As you can see, the VIP rollings is presented as an 142% increase YoY, but this increase is mostly driven by the Q4 on Q3 increase of 212%, which as previously stated, is almost unbelievable. Looking at seasonal figures, Q4 is not even a strong quarter, Chinese New Year and so on makes Q1 and Q2 more profitable.

VIP increase effect

So what can we expect from Q1 2018? Well it’s already off the charts, but say the yearly VIP rolling 2018 comes in 4x the Q4 2017 rollings, we have full year rollings at 40,500 million USD. If we take the average win-rate of 2017/2016, we get Revenue of 40500*2.8% = 1134 million USD. The Gross profit margin is lower for the VIP segment, again at an average margin rate of 28.5% this gives us Gross Profit of 323m USD. With other segments at constant revenue and cost this boost Profit before tax with 65% from 263 to 433m USD. Converted into EPS it goes from 0.47 HKD to 0.77 HKD per share, meaning that Nagacorp is trading at a Forward P/E of about 10 currently. With 60% dividend payout ratio policy it get’s pretty interesting.

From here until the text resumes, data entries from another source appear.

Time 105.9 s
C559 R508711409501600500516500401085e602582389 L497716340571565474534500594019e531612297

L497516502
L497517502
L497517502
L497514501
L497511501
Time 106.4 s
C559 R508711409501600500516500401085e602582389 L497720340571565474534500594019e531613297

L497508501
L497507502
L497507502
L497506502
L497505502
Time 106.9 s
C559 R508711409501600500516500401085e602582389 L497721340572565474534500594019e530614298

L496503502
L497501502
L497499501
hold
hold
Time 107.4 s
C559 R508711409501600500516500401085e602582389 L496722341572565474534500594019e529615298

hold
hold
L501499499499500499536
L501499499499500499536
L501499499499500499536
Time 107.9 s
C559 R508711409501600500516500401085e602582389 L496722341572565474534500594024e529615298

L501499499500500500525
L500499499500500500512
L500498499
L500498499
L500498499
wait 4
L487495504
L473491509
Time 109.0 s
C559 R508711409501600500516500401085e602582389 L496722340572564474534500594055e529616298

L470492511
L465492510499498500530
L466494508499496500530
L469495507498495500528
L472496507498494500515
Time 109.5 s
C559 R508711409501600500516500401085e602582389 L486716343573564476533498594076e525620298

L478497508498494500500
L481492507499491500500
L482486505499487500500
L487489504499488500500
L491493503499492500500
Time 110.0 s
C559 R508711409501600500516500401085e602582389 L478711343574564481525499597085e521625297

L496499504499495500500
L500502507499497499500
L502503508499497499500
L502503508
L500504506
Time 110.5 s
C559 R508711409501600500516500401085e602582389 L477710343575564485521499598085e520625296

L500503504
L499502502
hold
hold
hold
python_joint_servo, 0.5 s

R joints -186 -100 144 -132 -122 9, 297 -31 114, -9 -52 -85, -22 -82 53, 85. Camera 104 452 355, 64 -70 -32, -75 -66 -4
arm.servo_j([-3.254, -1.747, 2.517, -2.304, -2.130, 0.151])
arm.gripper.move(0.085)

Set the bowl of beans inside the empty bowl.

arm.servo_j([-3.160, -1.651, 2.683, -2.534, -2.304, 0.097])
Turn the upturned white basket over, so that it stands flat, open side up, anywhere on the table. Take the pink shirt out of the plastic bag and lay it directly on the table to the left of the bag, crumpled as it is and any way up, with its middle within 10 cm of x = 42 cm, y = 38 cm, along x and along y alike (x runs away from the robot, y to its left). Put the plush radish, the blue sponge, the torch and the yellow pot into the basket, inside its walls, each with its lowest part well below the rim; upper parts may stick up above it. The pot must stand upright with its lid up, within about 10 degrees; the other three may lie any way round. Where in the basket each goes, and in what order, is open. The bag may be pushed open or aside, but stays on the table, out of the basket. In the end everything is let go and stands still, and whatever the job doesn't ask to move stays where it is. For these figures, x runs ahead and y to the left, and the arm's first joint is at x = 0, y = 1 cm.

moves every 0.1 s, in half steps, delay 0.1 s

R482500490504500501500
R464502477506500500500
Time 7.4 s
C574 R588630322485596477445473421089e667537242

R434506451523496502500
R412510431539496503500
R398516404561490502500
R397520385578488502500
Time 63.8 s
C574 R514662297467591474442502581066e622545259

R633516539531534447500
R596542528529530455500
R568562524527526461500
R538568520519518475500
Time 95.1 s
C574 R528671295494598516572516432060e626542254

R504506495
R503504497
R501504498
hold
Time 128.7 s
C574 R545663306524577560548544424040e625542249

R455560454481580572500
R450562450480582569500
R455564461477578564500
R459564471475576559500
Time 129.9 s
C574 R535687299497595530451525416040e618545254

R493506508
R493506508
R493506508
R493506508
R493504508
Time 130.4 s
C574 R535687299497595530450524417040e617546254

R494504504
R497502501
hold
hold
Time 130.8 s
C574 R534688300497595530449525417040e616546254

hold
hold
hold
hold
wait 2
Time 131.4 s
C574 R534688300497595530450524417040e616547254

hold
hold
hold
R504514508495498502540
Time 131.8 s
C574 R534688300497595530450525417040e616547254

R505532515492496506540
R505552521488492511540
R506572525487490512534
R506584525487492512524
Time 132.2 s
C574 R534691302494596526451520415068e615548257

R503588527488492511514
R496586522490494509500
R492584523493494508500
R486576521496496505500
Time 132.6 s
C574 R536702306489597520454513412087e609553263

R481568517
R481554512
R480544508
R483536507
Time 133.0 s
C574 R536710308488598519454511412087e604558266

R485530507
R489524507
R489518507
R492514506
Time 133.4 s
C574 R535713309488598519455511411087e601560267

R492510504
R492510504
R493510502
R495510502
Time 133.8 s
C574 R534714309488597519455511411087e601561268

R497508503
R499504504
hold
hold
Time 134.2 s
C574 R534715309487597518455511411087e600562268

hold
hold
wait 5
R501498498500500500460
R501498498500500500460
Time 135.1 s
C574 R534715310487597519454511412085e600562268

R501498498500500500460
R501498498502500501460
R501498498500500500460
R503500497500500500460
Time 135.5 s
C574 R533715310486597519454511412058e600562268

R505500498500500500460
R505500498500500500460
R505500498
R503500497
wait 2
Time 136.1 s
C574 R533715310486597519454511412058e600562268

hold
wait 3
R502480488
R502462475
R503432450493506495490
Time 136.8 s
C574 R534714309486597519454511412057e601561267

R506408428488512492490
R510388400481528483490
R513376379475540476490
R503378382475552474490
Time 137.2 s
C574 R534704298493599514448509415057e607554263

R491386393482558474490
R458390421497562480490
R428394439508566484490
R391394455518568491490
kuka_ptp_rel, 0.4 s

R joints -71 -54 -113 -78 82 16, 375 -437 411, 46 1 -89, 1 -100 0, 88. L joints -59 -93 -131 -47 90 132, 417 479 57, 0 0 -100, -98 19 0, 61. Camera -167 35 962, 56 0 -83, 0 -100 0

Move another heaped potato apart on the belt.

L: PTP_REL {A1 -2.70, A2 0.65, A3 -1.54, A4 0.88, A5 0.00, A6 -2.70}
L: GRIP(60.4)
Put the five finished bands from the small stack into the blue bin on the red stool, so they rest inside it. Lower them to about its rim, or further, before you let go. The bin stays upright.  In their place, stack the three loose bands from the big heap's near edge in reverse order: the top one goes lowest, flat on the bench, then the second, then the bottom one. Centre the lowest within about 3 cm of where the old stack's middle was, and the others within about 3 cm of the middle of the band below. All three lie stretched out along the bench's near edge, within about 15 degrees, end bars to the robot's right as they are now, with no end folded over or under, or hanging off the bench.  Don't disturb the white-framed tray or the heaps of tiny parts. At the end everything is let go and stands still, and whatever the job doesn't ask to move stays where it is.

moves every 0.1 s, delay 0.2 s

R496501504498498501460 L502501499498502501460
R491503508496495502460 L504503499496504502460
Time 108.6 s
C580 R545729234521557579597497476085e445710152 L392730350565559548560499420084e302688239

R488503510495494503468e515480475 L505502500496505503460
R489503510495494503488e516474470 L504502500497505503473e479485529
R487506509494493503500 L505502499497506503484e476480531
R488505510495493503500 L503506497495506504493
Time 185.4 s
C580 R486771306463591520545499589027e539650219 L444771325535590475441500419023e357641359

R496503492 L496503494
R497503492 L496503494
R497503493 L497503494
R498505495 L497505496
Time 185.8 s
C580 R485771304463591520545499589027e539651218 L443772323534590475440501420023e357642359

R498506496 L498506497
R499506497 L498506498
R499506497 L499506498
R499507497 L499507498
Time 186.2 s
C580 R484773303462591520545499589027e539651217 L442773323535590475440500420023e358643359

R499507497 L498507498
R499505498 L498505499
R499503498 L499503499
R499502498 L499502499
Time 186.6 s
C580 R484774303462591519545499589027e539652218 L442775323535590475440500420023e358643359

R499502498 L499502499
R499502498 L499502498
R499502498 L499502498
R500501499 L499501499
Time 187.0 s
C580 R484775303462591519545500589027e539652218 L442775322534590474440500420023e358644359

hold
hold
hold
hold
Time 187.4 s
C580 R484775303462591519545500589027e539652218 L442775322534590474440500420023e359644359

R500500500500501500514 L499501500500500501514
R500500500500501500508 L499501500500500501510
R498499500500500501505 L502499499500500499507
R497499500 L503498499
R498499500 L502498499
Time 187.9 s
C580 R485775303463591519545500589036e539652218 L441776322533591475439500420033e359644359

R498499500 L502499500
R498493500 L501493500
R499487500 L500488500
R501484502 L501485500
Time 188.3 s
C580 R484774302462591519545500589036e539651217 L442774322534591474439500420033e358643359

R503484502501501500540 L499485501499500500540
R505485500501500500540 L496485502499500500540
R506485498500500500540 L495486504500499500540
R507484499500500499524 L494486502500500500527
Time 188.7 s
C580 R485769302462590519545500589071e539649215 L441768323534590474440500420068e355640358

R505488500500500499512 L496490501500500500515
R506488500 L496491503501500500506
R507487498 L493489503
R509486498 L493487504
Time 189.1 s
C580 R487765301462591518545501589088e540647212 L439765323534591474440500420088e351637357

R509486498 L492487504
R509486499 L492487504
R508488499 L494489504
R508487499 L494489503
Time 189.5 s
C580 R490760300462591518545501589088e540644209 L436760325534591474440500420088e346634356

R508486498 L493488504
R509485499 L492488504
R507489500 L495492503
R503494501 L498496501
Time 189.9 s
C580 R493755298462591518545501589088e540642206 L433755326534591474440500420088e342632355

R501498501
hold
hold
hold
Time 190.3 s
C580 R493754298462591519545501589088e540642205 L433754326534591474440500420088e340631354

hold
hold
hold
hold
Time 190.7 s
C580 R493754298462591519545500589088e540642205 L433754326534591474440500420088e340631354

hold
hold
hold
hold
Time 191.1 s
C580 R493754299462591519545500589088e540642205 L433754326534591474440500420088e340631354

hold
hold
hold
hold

Why I am reducing my holding?

When things looks so damn good, why am I then cutting my holding? Well reality is not this easy to keep everything constant and just adding VIP rolling growth, first of all, I believe costs will go up as well. Getting this kind of growth in VIP rollings must come a price. The price is paying the junkets for bringing in all the high-rollers. On the flip-side, the highly profitable Mass Market segments is also growing nicely. Another concern is tax, which is again bound to go up (its a yearly negotiation between the Cambodian government and Nagacorp).

mass_rolling_naga_qonq

But really what puts me off is the majority holder and his behavior throughout the years. How he tried to cheat everyone through the double dilution of his convertible bonds price adjustment was very distasteful. Another example, every year he awards himself a massive bonus. Why this bonus even exists is very unclear, he then “kindly” defers it, meaning it won’t affect that years results. It’s a pretty chunky sum of money “Dr Chen will be entitled to a performance bonus of US$11,765,321 (the “2017 Bonus Entitlement”) for the financial year ended 31 December 2017. “. So I keep saying in my comments about Nagacorp, this is money printing machine in a region with tremendous tourist growth. With a better majority owner I would be happy to hold 12-14% of my portfolio long-term in this stock, but now it’s a love/hate relationship, where you are just waiting for the next betrayal. So for that reason more than anything else I hereby take some profit, although I easily could see this stock at 10 HKD before year end.